Туда вела извилистая тропа, по древним, каменистым горам Иудейским; взмах за взмахом горы отходили, отодвигались все дальше — и вдруг на одном из поворотов в открывавшемся проеме вставал Иерусалим, мистический город в поднебесье. Он грозно сиял на семи зеленых холмах, и Геня, не решаясь подойти, стояла и смотрела издали; но когда, к закату, она все-таки поднималась к его белым стенам, теплым от солнца, она сама ждала себя у этих каменных стен, в черном, улыбаясь странной слепой улыбкой, выцветшей от ожидания.

Когда Геня несла всю эту околесицу, сидя, полуголая, на постели, с вдохновенным видом взмахивая рукой, чтобы показать сияние Иерусалима, даже в засохшей груди Сергея пробуждались еврейские чувства, и он принимался целовать, обнимать ее, и кончалось дело известно чем.

И он в сотый раз перебирал все возможности — Генин муж поехал бы, даже зная, что она любит другого, но старуха эта, мать, у которой он был единственный, кровиночка, остальных поубивали — больная эта, суровая старуха была тормозом, камнем на шее, из-за нее все рушилось. Она жила в деревне, держала корову, ходила упрямо в церковь, и брать ее, надо было брать корову, избу, деревню — Россию. Одна мысль о разговоре с нею казалась невозможной. Хотя бы она умерла скорей — он не говорил этого, и даже не позволял себе так думать, но надеялся. Муж тоже мог лопасть в аварию, мало ли что; он сам мог умереть, что было не так уж плохо…

И в то же время он знал, что ничего такого не случится, что этот последний миг — назначен, что их судьба проигрывается на неких сценических подмостках, в чьей-то крепко сколоченной пьесе, и по логике действия должен был настать этот конец, кульминация, разрыв души, через который им придется пройти. Последующая загробная жизнь виделась ему в отвратительно жизнерадостной раскраске, с оранжевыми апельсинами и желтыми курами. Геня же оставалась на серой земле, с мужем, к которому она вернется — все вернется на круги свои — занавес медленно закрывается.

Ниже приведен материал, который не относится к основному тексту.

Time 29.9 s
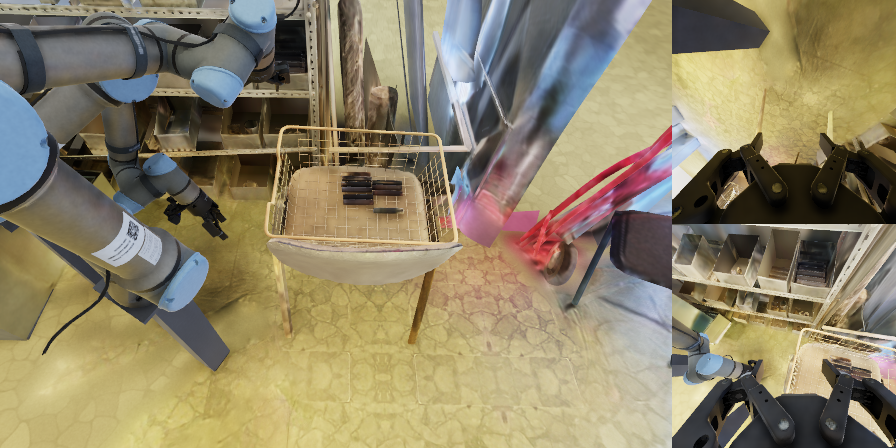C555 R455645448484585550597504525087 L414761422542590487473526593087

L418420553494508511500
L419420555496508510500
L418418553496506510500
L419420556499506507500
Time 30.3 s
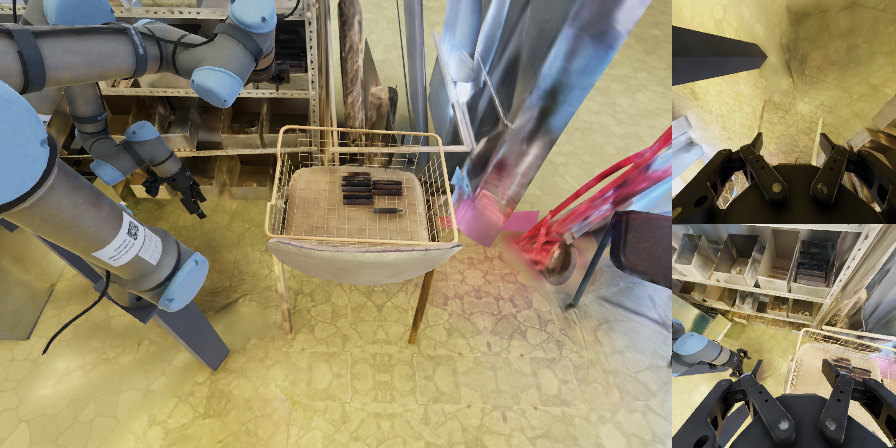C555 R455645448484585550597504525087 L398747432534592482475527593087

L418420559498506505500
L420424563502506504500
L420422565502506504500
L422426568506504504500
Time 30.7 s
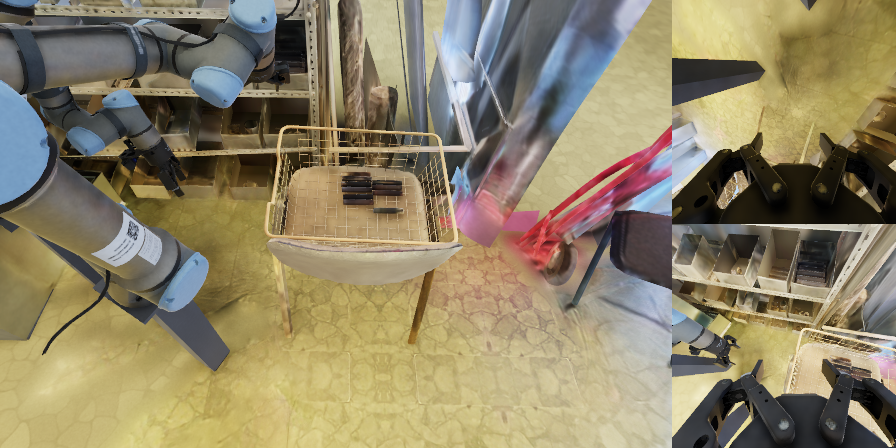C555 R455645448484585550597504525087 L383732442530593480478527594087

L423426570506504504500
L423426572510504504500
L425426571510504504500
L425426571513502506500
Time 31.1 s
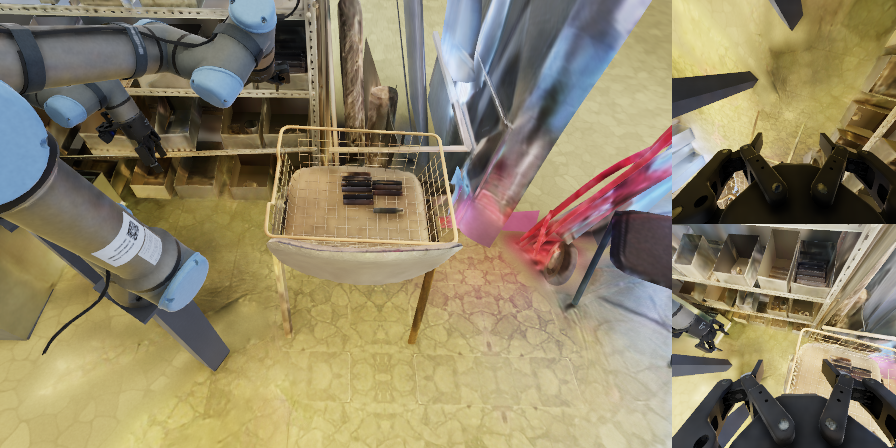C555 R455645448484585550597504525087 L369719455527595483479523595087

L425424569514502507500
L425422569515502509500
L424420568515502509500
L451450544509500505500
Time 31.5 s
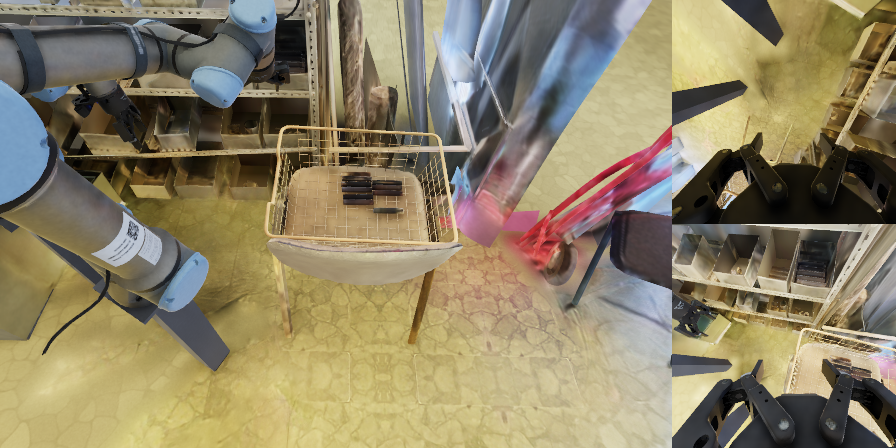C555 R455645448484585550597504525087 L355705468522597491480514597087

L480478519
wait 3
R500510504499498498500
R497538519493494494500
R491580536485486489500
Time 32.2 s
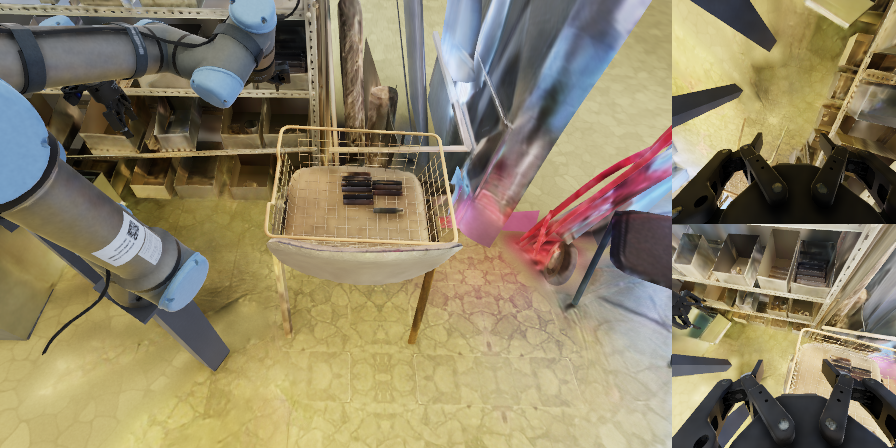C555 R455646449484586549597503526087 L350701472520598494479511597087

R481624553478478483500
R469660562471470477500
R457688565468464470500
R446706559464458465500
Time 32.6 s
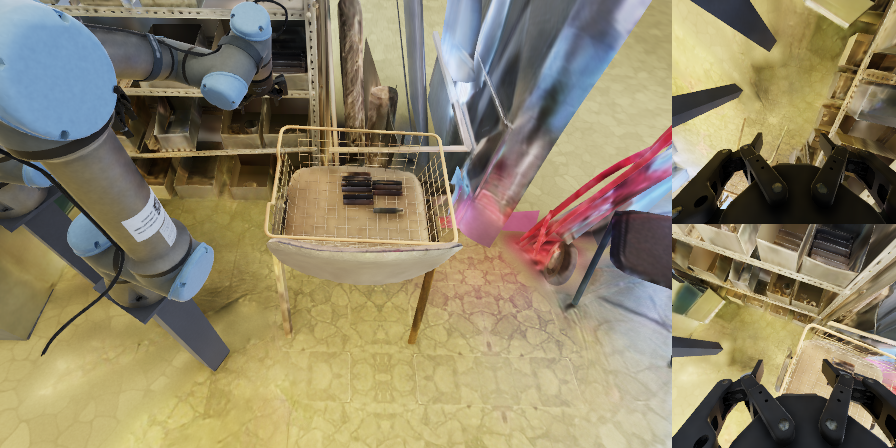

Он чувствовал себя беременной сукой, прижатой дверью, и сердце ломило все сильнее, готовя инфаркт. Одной мысли о Генином муже было достаточно, чтобы вызвать приступ — его так и заливало ненавистью к этому образцовому, сдержанному типу, который, правда, Геню не трогал, что было благородно с его стороны — но ведь почему? Потому что надеялся снова заполучить ее целиком, с потрохами, и слопать в уголочке, где никто не видит. Ведь, что этот негодяй сказал Гене: «Не думай обо мне; у нас вся жизнь впереди». А эта дурочка восхищается им, сидит субботу и воскресенье дома, раз он так просил. Ах, Геня, Геня!

У него самого семья безнадежно разваливалась, дом стоял как нежилой. Никто не готовил пищу — и денег не было, и жена целый день бегала по Президиумам, ОВИРам, в компании молодых чернобородых сионистов, среди которых теперь подвизался и Лева Розенцвайг, ныне Арье, неодобрительно поглядывавший на бывшего шефа. Сын ходил в детский сад, это подлое заведение, где детей звали по фамилиям — («Миллер! — кричали его трехлетнему сыну. — Вернись немедленно!») — но где этот Миллер все-таки три раза в день получал горячую пищу, хоть какую-никакую — дома и этого не было. Сергей ночью кормился бубликами; после смены шел в магазин, брал филе трески мороженой, или котлеты готовые, если уж очень от трески тошнило, жарил на завтрак — и они с женой ели в молчании, перебрасываясь ничего не значащими фразами, вроде: «Капусту не давали?», или «За электричество уплатил?» (спросить «Когда вернешься?» нельзя было).

Нищенские деньги, которые он зарабатывал, шли чуть не все на фрукты сыну, который страдал запорами и только на яблоках кое-как выбирался. Раз принесли помощь из-за рубежа — синие джинсы, которые они немедленно загнали, и еще раз — перевод на 12 долларов. Неизвестный кто-то, американский реб ид, с козлиной бородкой и в цилиндре, как положено дяде Сэму, пошел в банк и сказал важно: «Вот что, там в России Миллер есть, голодающий… Так пошлите ему 12 долларов, что ли…»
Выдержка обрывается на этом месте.